Chase is wobbly on specifics but speaks well and clearly likes to learn, and just put the Libertarian gay rooster in the pseudo-gay woke henhouse. He just took their microphone away, woke up the traditionally pro-libertarian LGBT+, and upset a global strategy by Communist China and Putin’s neo-communists. He is doing this while the GOP spokespeople whine about the woke and do the opposite of what is effective like a bunch of, as was once the term, communist-dupe sissies. Hence the relentless attacks from across the spectrum–and some in Mises– on Chase. He is over the target. That is why on YouTube Trumpsters to Jimmy Dore to various Marxist tankies are firing on him. HE IS NOT SUPPOSED TO EXIST. Bombs away, Chase.
Plus they’re worried the other guy has a PhD in Economics and cops love him. What a team.
I suggest McCardle and team fundraise with the rich LBGT+ (the original libertarian initials BTW–the L stood for ‘love-positive’) and cops. Invite them to share their concerns. Maybe join ballot watch teams. get folks to run this that don’t proselytize at this point. Take surveys, listen.
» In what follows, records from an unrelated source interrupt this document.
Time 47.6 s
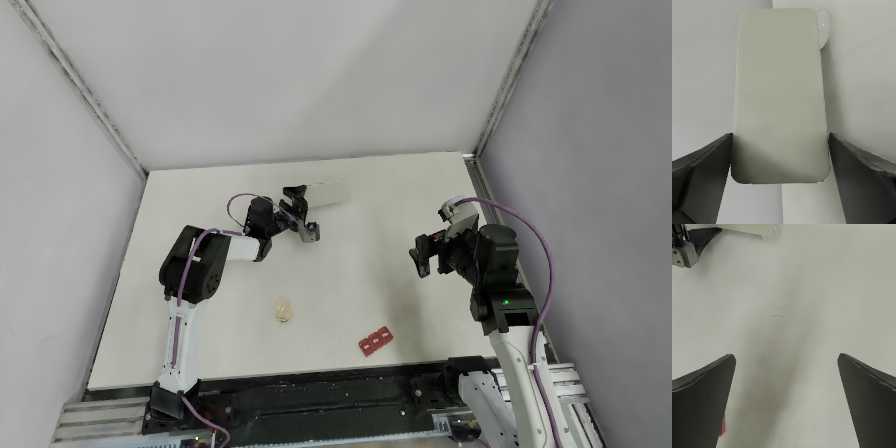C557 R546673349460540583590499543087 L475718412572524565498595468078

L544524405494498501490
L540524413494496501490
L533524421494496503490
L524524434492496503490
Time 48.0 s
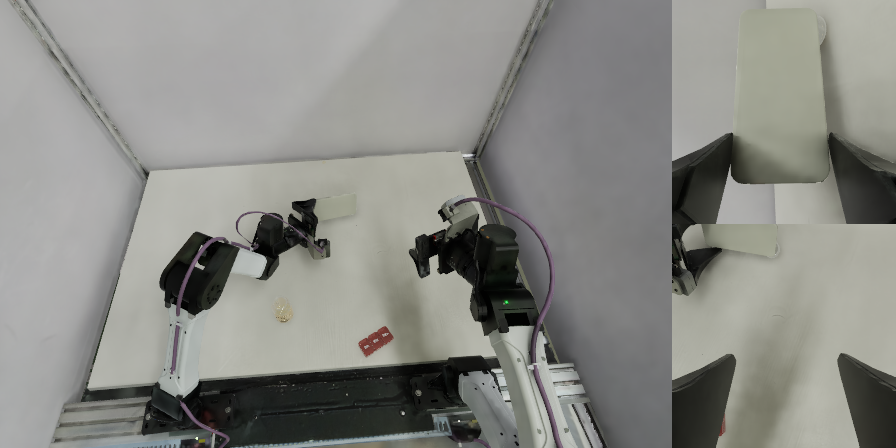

BTW, our first candidate for Prez was my mentor (among many) John Hospers, then ranking philosophy teacher in the US. He was also gay as a ballad from 1890, and made no secret of it. He got an electoral vote thanks to a well-placed libertarian in the GOP. I hope LNC is working on that. BOTH GOP and DEM electors.
Again, IMHO.
There was no betrayal. He told them a long time ago he did not want to ally with them and did not change his mind.
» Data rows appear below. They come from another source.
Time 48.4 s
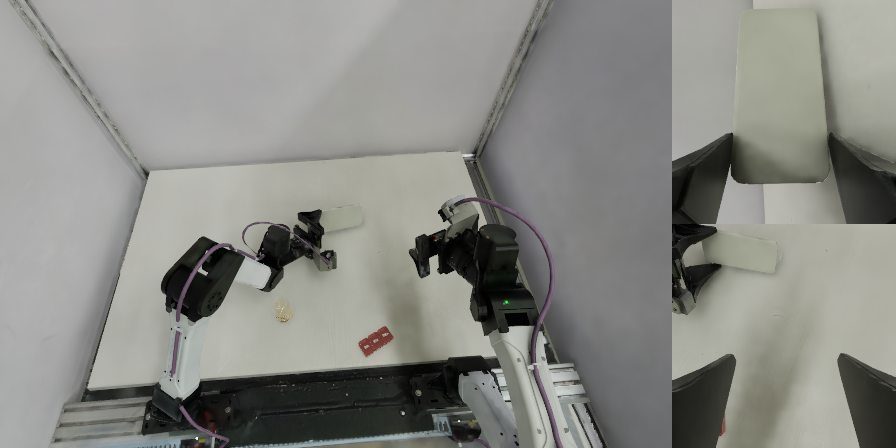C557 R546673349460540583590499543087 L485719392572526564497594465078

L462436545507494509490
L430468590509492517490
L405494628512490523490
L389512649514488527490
Found it. Apparently, party wrecked, mission accomplished, time to go home.
https://thirdpartywatch.com/2024/05/28/michael-heise-withdraws-from-politics/
Poor Heise, I think ter Maat’s betrayal was the last straw for him. Ter Maat didn’t just turn down the offer to be Rectenwald’s running-mate in favor of Oliver, he conveniently neglected to mention that the same offer had been made when he announced he was throwing in with Oliver.
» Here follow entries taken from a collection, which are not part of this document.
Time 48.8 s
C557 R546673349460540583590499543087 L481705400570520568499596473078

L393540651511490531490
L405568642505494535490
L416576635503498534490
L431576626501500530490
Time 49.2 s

Rectenwald allegedly ate an edible, not smoked, but yeah. But dodging one bullet is a small matter in a turkey shoot.
Please elaborate on Heise resigning. He left the L.P., found a figurehead to take over his wholly owned Pac, or something else? I know nothing about Casey.
Those looking for a summary of the state of the party post convention would do well to also consider that the leaders of the two major caucuses (caucii?), Casey and Heise, both declared that they are stepping down.
According to an article in Reason online at the convention Michael Rectenwald was high. He had a bit too much to smoke. I voted for him, but it seems we might have dodged a bullet.
It should be noted that the percentages on the At-Large totals are incorrect but the raw votes are correct. This is a calculation error in the spreadsheet that has since been corrected. It had zero bearing on the outcome.
The Teller Team regrets the error.
The screen shot fort At-Large is also cut off and doesn’t show the last three candidates, write-ins, or NOTA, all of which received under 60 votes each.
One comment on the previous thread said judicial is now a 4 year term, so the 2022 committee will serve through 2026.
Rutherford was not the Vice Chair elected in 2012. He was elected in 2010,and left that office in 2012.
Comment did not post due to lpedia link but can be verified with search.
I.think you may have cut off at large but I’m not sure. I thought there were more of them.
Third party watch has a graphic with the regional results, or at least more of them.